Whether the Labor or Likud Party controls Israeli policy, the prospects for Palestinian freedom and dignity are grim. The party differences are mainly in style and tactics. Likud leaders prefer open defiance of world opinion, while under Labor—by Israeli Prime Minister Yitzhak Rabin's own admission—repression is carried out quietly and deceptively.
In the fall of 1990, preparing for the political campaign that would restore him two years later to the position of prime minister, Rabin acknowledged a massive deception that had already put major obstacles on the road to peace. In effect, he also foretold the policies he would follow when victorious at the polls.
At the time, on the assumption that the spread of Jewish settlements in the occupied territories was broadly popular among Israelis and certain to win votes on election day, Prime Minister Yitzhak Shamir's Likud Party was boasting about its leadership in expanding the settlements. Indeed, Shamir, never known for subtlety, had been brazen about settlement-building. On several occasions he had attended ground-breaking ceremonies for new ones that were scheduled to coincide precisely with the arrival in Israel of a strong critic of settlements, U.S. Secretary of State James Baker.

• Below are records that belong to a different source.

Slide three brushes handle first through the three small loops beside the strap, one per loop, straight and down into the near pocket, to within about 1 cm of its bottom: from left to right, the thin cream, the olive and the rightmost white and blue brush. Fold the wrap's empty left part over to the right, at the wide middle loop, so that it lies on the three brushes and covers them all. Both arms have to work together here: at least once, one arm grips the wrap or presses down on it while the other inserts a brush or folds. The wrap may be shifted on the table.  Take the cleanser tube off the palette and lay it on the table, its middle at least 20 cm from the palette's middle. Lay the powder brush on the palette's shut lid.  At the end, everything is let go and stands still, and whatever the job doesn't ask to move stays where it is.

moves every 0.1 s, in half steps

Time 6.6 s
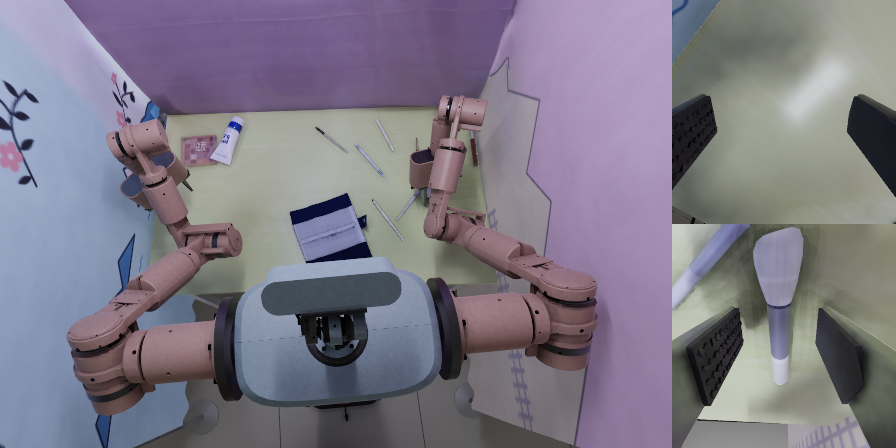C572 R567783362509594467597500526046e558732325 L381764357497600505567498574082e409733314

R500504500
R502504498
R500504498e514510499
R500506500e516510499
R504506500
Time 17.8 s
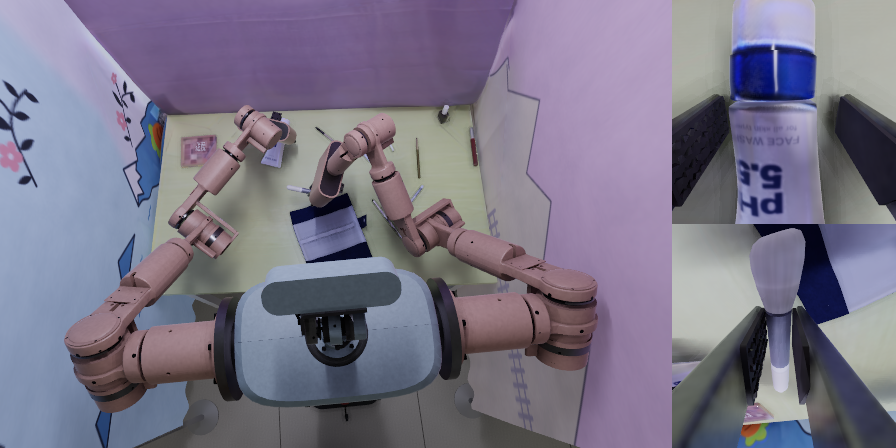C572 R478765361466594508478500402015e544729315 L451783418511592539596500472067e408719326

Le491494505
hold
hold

Not to be outdone in the campaign arena, Rabin discarded his customary policy of concealment. He informed the electorate that the Labor Party had led the way in building settlements years before the Shamir administration, but added that it had carried out the construction "cleverly" so as to avoid criticism in the United States.
The Oct. 18, 1990 issue of Davar quoted Rabin's response to Likud: "For all its faults, Labor has done more and remains capable of doing more in the future [in expanding Jewish settlements] than Likud with all of its doing. We have never talked about Jerusalem. We have just made a 'fait accompli.' It was we who built the suburbs in [the annexed part of] Jerusalem. The Americans didn't say a word, because we built these suburbs cleverly." The suburbs he cited are Jewish settlements built on land in the East Jerusalem area seized from Palestinians.

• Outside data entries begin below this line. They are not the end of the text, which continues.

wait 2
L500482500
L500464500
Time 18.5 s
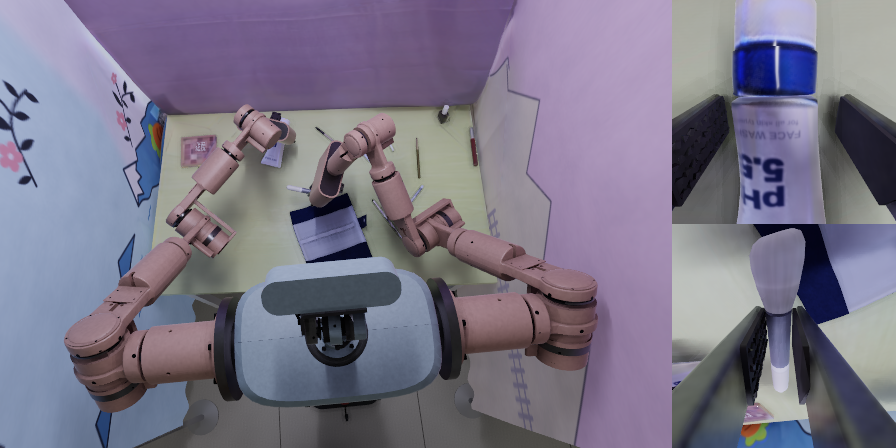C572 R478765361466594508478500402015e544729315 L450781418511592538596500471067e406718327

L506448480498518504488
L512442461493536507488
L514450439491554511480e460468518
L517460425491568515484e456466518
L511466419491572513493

In this amazing but little-noted bit of candor, Rabin could accurately have broadened Labor's claim beyond the East Jerusalem area. All of the early and many of the later settlements in the West Bank and Gaza were built when the Labor Party was in power.

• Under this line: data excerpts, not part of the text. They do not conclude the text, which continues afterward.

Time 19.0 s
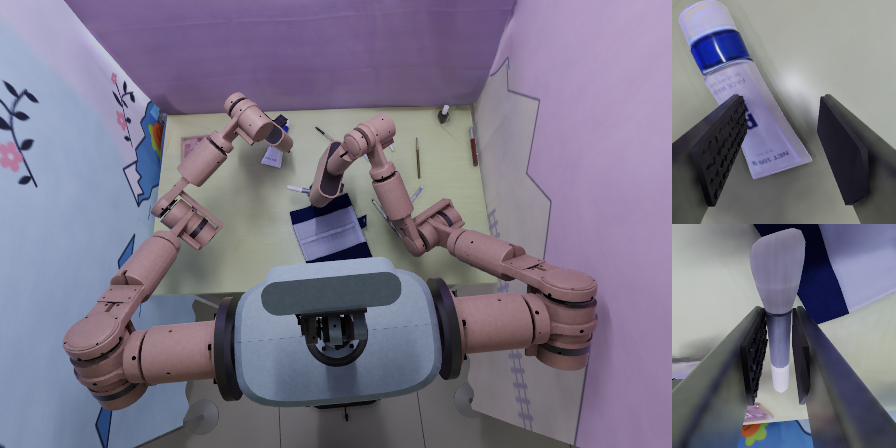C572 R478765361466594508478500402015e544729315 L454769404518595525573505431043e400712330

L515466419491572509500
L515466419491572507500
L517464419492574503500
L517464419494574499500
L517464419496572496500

Rabin's astonishing admission came to my attention through a booklet, Clever Concealment: Jewish Settlement in the Occupied Territories Under the Rabin Government,August 1992-September 1993. It is published by the Palestine Human Rights Information Center in Jerusalem and is the clearest and most dramatic presentation of the challenge posed by settlements that I have seen. Rabin's admission is a convincing rejoinder to those who claim that the settlements are the unfortunate legacy of the Likud Party alone and would never have come into being had Labor stayed in power. The main difference on settlement policy, as became evident when Rabin took office, is that Labor is more deceptive.

The main difference on settlement policy is that Labor is more deceptive.

On assuming the post of prime minister, Rabin pledged publicly a "settlement freeze" but privately proceeded with expansion. He began to carry out the Sheves Plan, named after Shimon Sheves, the director-general of the prime minister's office, which cleverly obscures in "development" terminology plans for the construction of settlements, both government and private, and highways to serve them. According to Clever Concealment: "There has not been an abrupt break, or settlement 'freeze' as publicly claimed [by Rabin]. Instead, there has been a shift from Ariel Sharon's stark vision of the transfer of Palestinians and outright Israeli annexation of the territories to a more sophisticated concept of quantitative control, selective annexation, separation (through closure), and containment of Palestinian population centers within contiguous Jewish settlements."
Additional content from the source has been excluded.